Restored wetlands can be a valuable asset for wildlife says Olly Birkbeck, a director of the Little Massingham Estate in west Norfolk and a founding trustee of the WildEast nature movement.

Nowadays, driving across the fens on the A17, gigantic cabbages glowing purple on either side, lifeless except an old crow in the car park, it’s hard to imagine the glorious past of the fens.

Harder still, their glorious future on the front line of nature recovery.

Just a few hundred years ago this land was "reclaimed" (as it’s euphemistically known) to make way for industrial agriculture, when consumption of whatever we want whenever we want it replaced sustainable consumption of seasonal grub.

Prior to that you’d have seen have seen not cabbages and crows, but pelicans and cranes skewering beak-fulls of wriggling amphibians.

You’d have seen native beavers working their architectural magic on the landscape and perhaps a lone lynx stalking the shoreline. A riot of birds and furry mammals unfolding across an endless, squelchy mirage of mud and sky.

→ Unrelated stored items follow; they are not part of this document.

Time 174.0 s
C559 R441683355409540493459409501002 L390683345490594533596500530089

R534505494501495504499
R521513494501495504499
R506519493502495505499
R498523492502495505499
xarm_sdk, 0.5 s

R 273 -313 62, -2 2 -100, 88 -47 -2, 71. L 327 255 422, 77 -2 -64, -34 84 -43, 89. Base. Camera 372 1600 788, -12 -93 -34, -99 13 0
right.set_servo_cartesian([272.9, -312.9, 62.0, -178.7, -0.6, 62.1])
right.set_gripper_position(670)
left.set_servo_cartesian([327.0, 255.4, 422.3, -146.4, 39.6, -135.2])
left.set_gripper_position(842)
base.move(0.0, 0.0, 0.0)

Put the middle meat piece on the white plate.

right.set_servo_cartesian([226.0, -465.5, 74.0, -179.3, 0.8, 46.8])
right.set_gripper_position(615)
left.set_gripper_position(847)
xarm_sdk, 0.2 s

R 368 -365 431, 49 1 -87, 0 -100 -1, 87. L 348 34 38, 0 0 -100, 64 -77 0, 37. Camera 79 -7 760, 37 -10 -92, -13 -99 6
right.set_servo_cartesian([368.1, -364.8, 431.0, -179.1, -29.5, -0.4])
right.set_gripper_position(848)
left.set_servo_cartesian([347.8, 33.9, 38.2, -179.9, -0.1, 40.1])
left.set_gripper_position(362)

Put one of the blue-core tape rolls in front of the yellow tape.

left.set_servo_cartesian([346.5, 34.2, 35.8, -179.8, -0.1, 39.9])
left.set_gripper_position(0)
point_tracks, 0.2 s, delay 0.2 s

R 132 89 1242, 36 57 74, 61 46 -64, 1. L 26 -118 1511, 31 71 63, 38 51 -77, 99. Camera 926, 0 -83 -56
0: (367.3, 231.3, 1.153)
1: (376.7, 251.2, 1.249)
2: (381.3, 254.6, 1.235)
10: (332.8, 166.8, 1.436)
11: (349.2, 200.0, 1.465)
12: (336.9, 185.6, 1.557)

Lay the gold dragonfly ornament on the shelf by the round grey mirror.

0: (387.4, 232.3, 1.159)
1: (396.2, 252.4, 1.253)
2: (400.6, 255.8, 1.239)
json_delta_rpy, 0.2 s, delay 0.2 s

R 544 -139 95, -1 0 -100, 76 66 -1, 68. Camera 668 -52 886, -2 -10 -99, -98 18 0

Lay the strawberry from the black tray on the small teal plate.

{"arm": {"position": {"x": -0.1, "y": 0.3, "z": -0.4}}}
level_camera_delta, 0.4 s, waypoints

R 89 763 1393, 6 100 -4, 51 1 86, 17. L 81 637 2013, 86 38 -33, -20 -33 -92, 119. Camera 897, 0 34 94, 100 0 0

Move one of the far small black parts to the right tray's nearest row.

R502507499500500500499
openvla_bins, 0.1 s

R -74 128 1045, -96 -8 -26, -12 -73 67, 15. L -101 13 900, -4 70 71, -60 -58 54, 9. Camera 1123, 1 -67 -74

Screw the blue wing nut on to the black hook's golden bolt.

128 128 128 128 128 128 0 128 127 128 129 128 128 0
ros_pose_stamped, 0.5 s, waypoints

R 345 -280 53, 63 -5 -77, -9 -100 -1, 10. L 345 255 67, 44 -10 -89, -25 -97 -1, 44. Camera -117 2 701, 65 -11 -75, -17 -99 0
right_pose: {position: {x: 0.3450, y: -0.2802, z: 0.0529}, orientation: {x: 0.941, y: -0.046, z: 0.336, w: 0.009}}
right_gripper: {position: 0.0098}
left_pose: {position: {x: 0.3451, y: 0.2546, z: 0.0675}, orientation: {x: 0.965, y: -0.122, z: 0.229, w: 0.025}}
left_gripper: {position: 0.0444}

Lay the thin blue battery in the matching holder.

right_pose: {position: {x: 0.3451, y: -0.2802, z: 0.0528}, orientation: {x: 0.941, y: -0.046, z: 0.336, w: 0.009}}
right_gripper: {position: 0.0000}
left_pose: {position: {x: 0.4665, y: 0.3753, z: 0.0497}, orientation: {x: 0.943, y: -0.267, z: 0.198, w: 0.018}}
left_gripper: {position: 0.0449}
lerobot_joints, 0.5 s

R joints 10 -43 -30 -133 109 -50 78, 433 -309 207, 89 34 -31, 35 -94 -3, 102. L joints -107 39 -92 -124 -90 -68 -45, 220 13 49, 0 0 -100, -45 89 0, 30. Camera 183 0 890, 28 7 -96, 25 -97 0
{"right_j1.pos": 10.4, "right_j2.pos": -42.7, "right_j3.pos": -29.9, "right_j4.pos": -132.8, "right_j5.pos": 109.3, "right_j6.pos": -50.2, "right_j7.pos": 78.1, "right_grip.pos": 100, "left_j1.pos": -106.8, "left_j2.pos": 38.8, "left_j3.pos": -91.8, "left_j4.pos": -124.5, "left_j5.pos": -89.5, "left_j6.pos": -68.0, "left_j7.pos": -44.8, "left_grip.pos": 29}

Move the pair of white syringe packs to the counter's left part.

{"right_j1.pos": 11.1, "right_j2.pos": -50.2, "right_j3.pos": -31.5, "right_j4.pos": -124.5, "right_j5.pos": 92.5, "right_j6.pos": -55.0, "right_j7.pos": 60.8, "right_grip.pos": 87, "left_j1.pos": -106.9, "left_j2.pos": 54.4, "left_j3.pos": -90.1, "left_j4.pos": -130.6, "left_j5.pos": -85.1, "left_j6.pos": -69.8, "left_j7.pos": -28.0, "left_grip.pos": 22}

These were the "mershes", as medieval maps had them, the mecca for migrating birds of all shapes and sizes, 150,000 square miles of wetland habitat, the demise of Bad King John, who’s morbid countenance still haunts New Conduit Street in King's Lynn.

This watery kingdom was dominated by the Great Ouse, a colossus of biodiversity flowing through five counties, spilling into the Wash at King's Lynn.

I used to slide down it’s muddy banks as a nipper, amongst abandoned shopping trollies. The skeleton of this wild landscape is still intact, but the flesh has been picked clean.

Let’s start with the boring reasons that wetlands are important.

Wetlands store unbelievable amounts of carbon through physical, chemical and biological processes. They are a buffer between land and sea, causing the land to be porous and preventing our houses from falling into the drink. They are living sponges, soaking up the weather and purifying our water.

Wetlands prevent soil erosion because the roots of millions of plants bind the soil and prevent it from draining into the sea. They have the same effect the other way, absorbing the power of the waves before they crash through our farmland and poorly placed developments.

But far more important is the intrinsic value of the natural world and our lost sense of wonder which uses to cause us to protect it.

Its wholesale destruction has happened mainly within a few generations (although the rot set in during the industrial age). We look back at 300 years of romanticised fenland life, but forget the 10,000 years of natural abundance that preceded it.

Corporations, government agencies and a small army of enlightened farmers are doing their bit to revive our region’s wetlands, but we the public own the spaces in between.

The easy part of not settling for anything less than an epic restoration of our landscape is to rethink the sterile tidiness of the gardens and public areas that separate and therefore devalue the bigger projects.

The harder part is to rethink the bigger choices and compromises we face. What we eat. Where we build houses. But let’s pick the low hanging fruit first.

The WildEast Map of Dreams shows you how what you’re doing in your back garden connects to restored wetlands, woodlands and grasslands, making them greater than the sum of their parts. Otherwise they’re just fragmented islands.

We need nature. We need it to breath, to drink water and we need it to avoid the unimaginable horror of it not being there, giving us succour, meaning and identity.

We cannot and must not aspire to recreate a bucolic fantasy of times gone by, but to use existing features to reinvent the natural world while still filling our bellies.

Our wetlands are the principle feature of the delicate East Anglian landscape that we must, for our sake and for the survival of natural abundance, recreate and cherish.